Na semana de 4 a 10 de agosto, o menor valor cobrado pelo litro da gasolina em São Luís foi de R$ 2,99 no posto Pit Stop, no Anil. O valor é R$ 0,50 mais barato que o cobrado até 28 de julho. Uma vez que os carros precisam, em média, de 48 litros para completar o tanque, os consumidores podem economizar até R$ 24 em cada abastecimento.

A pesquisa é uma das ferramentas de fiscalização da decisão judicial que, desde maio passado, exigiu adequação dos preços de gasolina e diesel em São Luís, e estabeleceu multa de R$ 20 mil/dia em caso de descumprimento da decisão.

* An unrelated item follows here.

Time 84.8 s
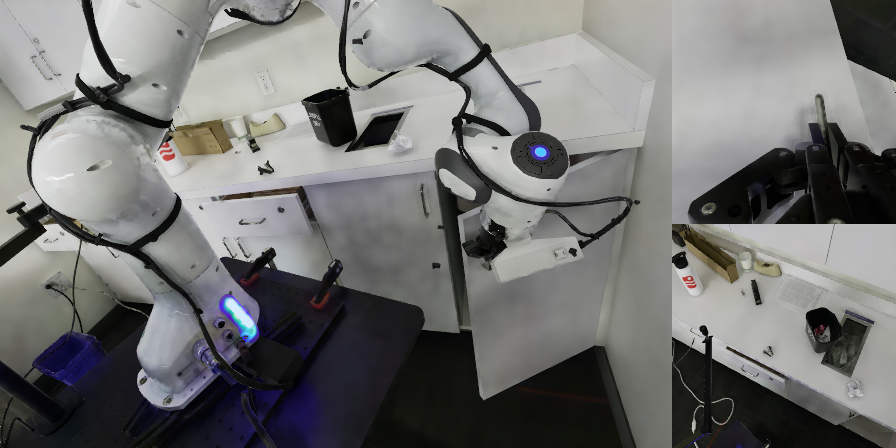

A decisão em caráter liminar foi decorrente de Ação Civil Pública ajuizada pela Rede Estadual em Defesa do Consumidor (RedCon) contra o aumento abusivo dos postos de combustíveis da capital maranhense registrado na época. A Ação também pretende a reparação, por danos morais coletivos, na quantia de R$ 70 mil; e por danos sociais em R$ 100 mil; valores que ao final do julgamento da ação, se favorável à RedCon, deverão ser revertidos ao Fundo Estadual de Defesa dos Direitos dos Consumidores (Lei 8.044/2003) para aplicação em políticas públicas de defesa do consumidor.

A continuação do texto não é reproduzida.